Pancreatitis Clinical Trial
Official title:
Randomised Controlled Trial of Index Cholecystectomy Versus Scheduled Cholecystectomy in Biliary Pancreatitis
There are controversies optimal timing for cholecystectomy in patients with mild biliary pancreatitis. The safety of cholecystectomy performed during an episode of pancreatitis has been questioned. The aim of the present randomized controlled trial is to compare the outcome in terms of recurrent pancreatitis and gallstone-related events between index cholecystectomy, performed during the first admission for acute pancreatitis, and scheduled cholecystectomy, performed 4-6 weeks after discharge.
Background:
There is still considerable debate regarding the optimal timing of cholecystectomy in mild
biliary pancreatitis. It is widely accepted to wait until the patient's clinical condition
allows performing cholecystectomy in severe biliary pancreatitis with systemic or local
complications. On the other hand, the recommendations are not very clear when it comes to
patients with mild biliary pancreatitis. The British Society of Gastroenterology and American
Gastroenterological Association guidelines recommendation is to perform cholecystectomy
within 2-to 4- week interval after the initial episode. However, the safety of
cholecystectomy performed during an episode of pancreatitis is also controversial.
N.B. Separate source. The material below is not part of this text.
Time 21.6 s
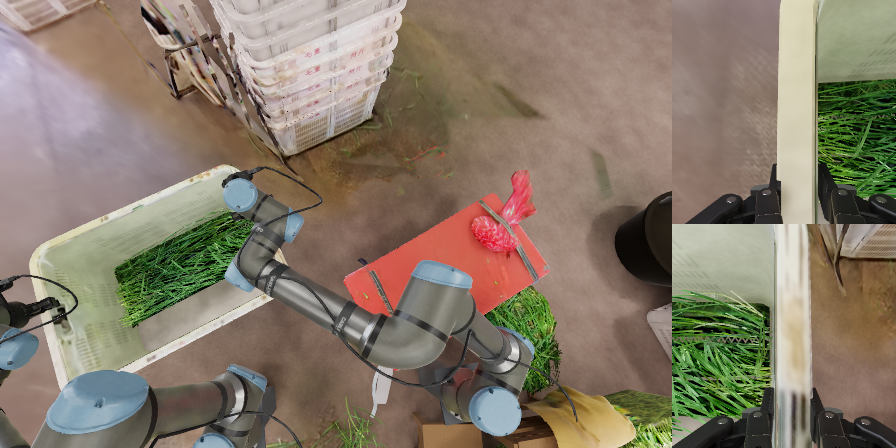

In a systematic review the overall readmission rate was 18% after index cholecystectomy, 8%
for recurrent biliary pancreatitis, 3 % for acute cholecystitis and 7 % for biliary colic.
Methods The study is performed as a Randomised controlled trials with two parallel arms and a
ratio of 1:1. Patients admitted with acute pancreatitis are checked for eligibility criteria
for the study. Mild pancreatitis is defined as pancreatitis without local complications such
as necrosis or organ failure. Patients who are eligible obtained oral and written information
about the study and invited to be included. Patients who accept participation sign a consent
form and are included. The included patients are randomized into index cholecystectomy (IC)
or scheduled cholecystectomy (SC).
Randomization is done with a sealed envelope system. The allocation sequence is created by an
online random generator. There is no blocking. After randomization, the patient as well as
the responsible are immediately informed about the allocation.
The IC and SC are protocolled to be performed within 24-48 hours from randomization, and
after 6 weeks from discharge respectively. Daily blood samples, pain and well-being scores
are obtained during index admission until discharge, at 1-month follow-up for SC group and at
the scheduled cholecystectomy. Quality of life is assessed with SF-36 prior to randomization
and 4 weeks after inclusion. Pain is measured with the McGill Pain Questionnaire before
randomization and daily until discharge of two days after inclusion.
Sample size estimation If IC reduces the risk of gallstone- or treatment-related adverse
events from 40% to 10%, a total sample of 32 patients in each group is required in order to
reach a chance of 80% of detecting a significant difference at the p<0.05 level. In order to
compensate of drop-outs, a total sample of 70 is stipulated.